Including all MSDs, those diseases accounted for 44,349 compensated cases in 2015 (87% of all compensated diseases) [Conseil d’orientation sur les conditions de travail 2017: 220]. Other pathologies whose recognition increased steeply since the mid-1990s are diseases related to exposure to asbestos––for which there were 3,696 compensated cases in 2015. Thus, if we subtract from the 50,960 occupational diseases recognized in 2015 the 44,349 MSDs and the 3,696 diseases related to asbestos, there are only 2,915 people suffering other types of eligible diseases who received compensation in France; this is a very small figure. More than 19 million salaried workers depend on this system of compensation, for conditions that are potentially extremely numerous. Another 2 million people are covered by the agricultural workers’ insurance system that is quite similar, while the remaining 10 million are either voluntarily self-insured (self-employed workers) or depend on systems (civil servants) that may be even less effective in granting social benefits [Gaboriau Reference Gaboriau, Cavalin, Henry, Jouzel and Pélisse2020]. Thus, if we exclude MSDs and asbestos-related diseases, which are treated differently from other occupational diseases, then the inability to recognize the pathologies induced by work during the latter half of the 20th century is starkly obvious. What we see emerging is a neglected area of public policy: a system that has scarcely been modified, whereas the pathologies related to work are constantly in flux, especially with the proliferation of work-related cancers––very few of which are eligible for compensation––and now mental health disorders.

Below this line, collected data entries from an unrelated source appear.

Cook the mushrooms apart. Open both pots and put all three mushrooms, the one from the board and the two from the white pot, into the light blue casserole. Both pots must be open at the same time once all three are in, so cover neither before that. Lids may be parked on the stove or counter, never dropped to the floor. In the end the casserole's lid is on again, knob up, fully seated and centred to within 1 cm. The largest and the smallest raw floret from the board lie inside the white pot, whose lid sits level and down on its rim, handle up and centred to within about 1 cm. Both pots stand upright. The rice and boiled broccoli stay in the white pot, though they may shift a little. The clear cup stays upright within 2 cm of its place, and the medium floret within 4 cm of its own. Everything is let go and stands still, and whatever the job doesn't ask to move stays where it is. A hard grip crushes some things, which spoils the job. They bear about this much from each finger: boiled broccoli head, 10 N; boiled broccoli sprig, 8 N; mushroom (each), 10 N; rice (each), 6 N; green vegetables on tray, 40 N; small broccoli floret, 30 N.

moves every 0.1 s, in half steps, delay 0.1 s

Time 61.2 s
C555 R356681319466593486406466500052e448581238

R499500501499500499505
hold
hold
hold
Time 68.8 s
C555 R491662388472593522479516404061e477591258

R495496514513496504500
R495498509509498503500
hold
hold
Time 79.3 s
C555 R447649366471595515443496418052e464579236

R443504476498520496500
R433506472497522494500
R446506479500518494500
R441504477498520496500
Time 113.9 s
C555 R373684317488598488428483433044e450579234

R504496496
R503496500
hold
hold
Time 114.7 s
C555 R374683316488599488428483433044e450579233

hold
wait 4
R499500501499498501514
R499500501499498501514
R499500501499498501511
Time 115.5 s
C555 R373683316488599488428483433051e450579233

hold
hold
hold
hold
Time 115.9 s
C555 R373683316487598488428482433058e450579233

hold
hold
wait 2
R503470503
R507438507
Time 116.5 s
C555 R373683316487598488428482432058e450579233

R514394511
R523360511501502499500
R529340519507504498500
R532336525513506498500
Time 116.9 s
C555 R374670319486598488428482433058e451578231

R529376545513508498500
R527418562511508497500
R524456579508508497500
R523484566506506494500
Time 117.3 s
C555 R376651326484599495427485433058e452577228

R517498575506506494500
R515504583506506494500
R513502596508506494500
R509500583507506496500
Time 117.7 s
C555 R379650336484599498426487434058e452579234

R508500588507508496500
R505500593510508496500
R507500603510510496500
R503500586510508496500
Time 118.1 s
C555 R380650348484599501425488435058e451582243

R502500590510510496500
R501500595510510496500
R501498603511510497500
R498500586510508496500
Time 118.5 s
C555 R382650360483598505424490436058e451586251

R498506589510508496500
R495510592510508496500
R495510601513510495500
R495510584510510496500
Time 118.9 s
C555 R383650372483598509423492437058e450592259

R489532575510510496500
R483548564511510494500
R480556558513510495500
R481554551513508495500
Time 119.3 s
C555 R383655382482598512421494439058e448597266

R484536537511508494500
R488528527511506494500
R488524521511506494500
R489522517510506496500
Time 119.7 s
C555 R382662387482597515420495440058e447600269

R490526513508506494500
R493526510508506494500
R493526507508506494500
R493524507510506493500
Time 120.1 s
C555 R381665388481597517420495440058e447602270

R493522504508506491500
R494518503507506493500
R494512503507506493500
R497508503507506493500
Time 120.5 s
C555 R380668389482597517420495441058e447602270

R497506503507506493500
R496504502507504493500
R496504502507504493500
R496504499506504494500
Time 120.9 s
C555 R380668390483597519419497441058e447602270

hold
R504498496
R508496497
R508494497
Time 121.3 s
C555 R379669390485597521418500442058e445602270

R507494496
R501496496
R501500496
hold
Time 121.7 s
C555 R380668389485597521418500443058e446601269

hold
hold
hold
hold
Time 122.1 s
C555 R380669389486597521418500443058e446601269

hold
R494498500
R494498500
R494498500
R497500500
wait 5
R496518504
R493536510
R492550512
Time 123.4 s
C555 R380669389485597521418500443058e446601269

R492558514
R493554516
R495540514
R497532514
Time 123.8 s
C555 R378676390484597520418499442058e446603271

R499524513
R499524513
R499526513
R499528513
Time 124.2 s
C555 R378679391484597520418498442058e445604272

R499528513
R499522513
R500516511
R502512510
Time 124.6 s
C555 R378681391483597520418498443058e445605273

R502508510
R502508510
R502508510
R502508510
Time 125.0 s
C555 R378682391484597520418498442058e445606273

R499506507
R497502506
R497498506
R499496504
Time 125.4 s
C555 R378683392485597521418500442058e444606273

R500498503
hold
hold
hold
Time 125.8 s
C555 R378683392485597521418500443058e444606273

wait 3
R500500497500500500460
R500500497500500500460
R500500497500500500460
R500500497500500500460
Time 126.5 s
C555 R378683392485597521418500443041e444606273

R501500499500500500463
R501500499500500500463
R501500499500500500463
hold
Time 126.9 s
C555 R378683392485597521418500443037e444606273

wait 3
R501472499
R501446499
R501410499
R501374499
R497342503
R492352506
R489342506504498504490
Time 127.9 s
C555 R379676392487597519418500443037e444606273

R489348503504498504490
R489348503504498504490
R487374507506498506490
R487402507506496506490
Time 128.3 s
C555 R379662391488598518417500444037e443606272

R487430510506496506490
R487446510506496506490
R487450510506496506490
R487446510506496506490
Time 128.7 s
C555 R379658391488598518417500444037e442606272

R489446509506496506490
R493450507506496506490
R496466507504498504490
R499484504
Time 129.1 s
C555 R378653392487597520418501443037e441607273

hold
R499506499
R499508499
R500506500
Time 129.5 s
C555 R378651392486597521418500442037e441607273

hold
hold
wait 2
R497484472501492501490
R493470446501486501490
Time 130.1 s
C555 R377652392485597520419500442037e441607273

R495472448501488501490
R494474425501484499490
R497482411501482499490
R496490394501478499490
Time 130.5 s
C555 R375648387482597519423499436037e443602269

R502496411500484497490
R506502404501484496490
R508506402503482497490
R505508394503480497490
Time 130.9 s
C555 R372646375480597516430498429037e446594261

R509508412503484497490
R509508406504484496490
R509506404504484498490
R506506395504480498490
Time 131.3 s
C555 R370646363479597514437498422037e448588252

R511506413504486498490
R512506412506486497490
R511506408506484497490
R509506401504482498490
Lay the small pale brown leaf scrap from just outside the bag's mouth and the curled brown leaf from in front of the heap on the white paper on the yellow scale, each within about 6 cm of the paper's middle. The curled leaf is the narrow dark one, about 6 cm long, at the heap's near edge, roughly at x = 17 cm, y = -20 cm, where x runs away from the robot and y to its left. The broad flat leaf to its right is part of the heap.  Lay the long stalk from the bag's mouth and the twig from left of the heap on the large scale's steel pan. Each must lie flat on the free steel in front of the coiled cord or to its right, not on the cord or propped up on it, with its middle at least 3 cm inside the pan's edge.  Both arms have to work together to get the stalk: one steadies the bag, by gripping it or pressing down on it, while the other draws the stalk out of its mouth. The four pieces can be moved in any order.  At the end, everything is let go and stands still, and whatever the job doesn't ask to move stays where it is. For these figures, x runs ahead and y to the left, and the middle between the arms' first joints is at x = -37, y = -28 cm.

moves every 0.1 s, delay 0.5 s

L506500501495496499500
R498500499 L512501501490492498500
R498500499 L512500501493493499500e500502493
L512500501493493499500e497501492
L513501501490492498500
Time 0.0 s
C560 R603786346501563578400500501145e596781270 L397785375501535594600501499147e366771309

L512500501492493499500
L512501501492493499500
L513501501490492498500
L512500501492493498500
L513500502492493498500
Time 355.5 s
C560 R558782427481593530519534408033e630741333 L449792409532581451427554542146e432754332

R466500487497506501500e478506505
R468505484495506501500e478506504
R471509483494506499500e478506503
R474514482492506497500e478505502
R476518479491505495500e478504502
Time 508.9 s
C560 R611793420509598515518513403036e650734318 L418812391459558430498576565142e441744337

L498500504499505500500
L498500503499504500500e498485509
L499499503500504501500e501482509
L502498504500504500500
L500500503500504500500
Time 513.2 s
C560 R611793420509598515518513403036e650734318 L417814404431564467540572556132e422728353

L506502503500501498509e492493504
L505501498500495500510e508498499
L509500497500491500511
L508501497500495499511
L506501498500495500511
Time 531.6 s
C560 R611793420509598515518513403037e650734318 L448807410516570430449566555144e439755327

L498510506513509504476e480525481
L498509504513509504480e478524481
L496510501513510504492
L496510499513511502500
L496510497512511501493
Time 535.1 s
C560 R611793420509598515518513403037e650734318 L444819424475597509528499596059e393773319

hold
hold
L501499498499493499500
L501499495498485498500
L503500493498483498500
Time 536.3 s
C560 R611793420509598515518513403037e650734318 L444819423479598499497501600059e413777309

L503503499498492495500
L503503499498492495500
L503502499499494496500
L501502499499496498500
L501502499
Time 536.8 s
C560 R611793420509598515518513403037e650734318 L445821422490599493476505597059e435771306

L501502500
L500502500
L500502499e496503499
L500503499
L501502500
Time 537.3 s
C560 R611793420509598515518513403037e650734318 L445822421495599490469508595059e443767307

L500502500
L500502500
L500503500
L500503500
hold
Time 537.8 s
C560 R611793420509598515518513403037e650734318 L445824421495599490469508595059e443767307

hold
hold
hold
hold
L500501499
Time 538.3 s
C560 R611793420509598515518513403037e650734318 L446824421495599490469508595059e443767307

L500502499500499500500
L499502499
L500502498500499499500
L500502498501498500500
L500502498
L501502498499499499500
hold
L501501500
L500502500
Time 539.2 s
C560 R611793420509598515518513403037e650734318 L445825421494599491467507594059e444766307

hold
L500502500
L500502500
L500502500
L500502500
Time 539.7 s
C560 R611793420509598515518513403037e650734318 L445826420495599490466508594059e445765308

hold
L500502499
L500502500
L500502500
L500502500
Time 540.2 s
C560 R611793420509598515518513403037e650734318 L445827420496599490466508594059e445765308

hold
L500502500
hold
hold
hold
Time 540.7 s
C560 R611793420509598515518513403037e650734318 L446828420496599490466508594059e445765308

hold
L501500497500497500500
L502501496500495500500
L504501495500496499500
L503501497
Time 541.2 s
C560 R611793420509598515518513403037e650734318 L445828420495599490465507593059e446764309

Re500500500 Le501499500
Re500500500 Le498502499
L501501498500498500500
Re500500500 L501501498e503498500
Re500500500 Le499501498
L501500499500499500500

Provided that asbestos-related cancer is considered separately, this structural under-recognition of occupational diseases is even worse in the case of cancer. Several classifications exist allowing determination of whether or not a substance is carcinogenic. Scientifically speaking, the most well-known is that of the IARC, since the others are essentially intended for regulatory purposes (e.g., European Union classifications). The underestimation of occupational cancers stems above all from the fact that, for many known carcinogens, no occupational disease table exists. A study identifying the list of carcinogens (IARC Group 1) used in the workplace estimated them at 47 in 2018, which is a very conservative figure. Yet, because there are only 22 tables of occupational cancers, there is no table at all for many occupational carcinogens—some of which are very well-known indeed. These include crystalline silica—when the cancer is not preceded by a silicosis; cadmium; beryllium; unrefined mineral oils; coal gasification; the rubber and leather industries [Imbernon Reference Imbernon2003: 11].

Until 1990, then, only just over one hundred cancers a year were recognized as occupational diseases. Mainly tumor sites well known to be caused by occupational carcinogens were granted compensation, including mesothelioma, leukemia (due to benzene and to ionizing radiation) and cancers of the ethmoid and the sinus (due to wood dust) [Thébaud-Mony Reference Thébaud-Mony1991: 43]. Even today, compensation for occupational cancer remains at a very low level in France. In 2015, people suffering cancers entitled to receive occupational compensation totaled 1,804––of which 1,469 (81%) were asbestos-related—compared to at least 7,905 cases attributed to Group 1 carcinogens estimated by IARC the same year [Marant Micallef Reference Marant-Micallef, Kevin, Shield, Baldi, Charbotel, Fervers, Ilg, Guénel, Olsson, Rushton, Hutchings, Cléro, Laurier, Scanff, Bray, Straif and Soerjomataram2019]. This means that, apart from asbestos-related cancers, only 335 cancers were recognized as occupational diseases––a figure that is progressing only very slightly each year. If we look closely at the figures, we see that, of the 22 ODTs for cancer, 12 allow for compensation of just one or two cancers per year, since most recognized cancers (excluding those that are asbestos-related) are included in just four tables: coal tar (83 cases in 2015), aromatic amines and their salts (80 cases), wood dust (72 cases), benzene (44 cases)––so a total of 279 cancers altogether [Conseil d’orientation sur les conditions de travail 2017: 220-225]. This is very far from the evaluations on which epidemiologists now agree, even given the restrictive way of evaluating this number, as shown above [Counil and Henry Reference Counil and Henry2019].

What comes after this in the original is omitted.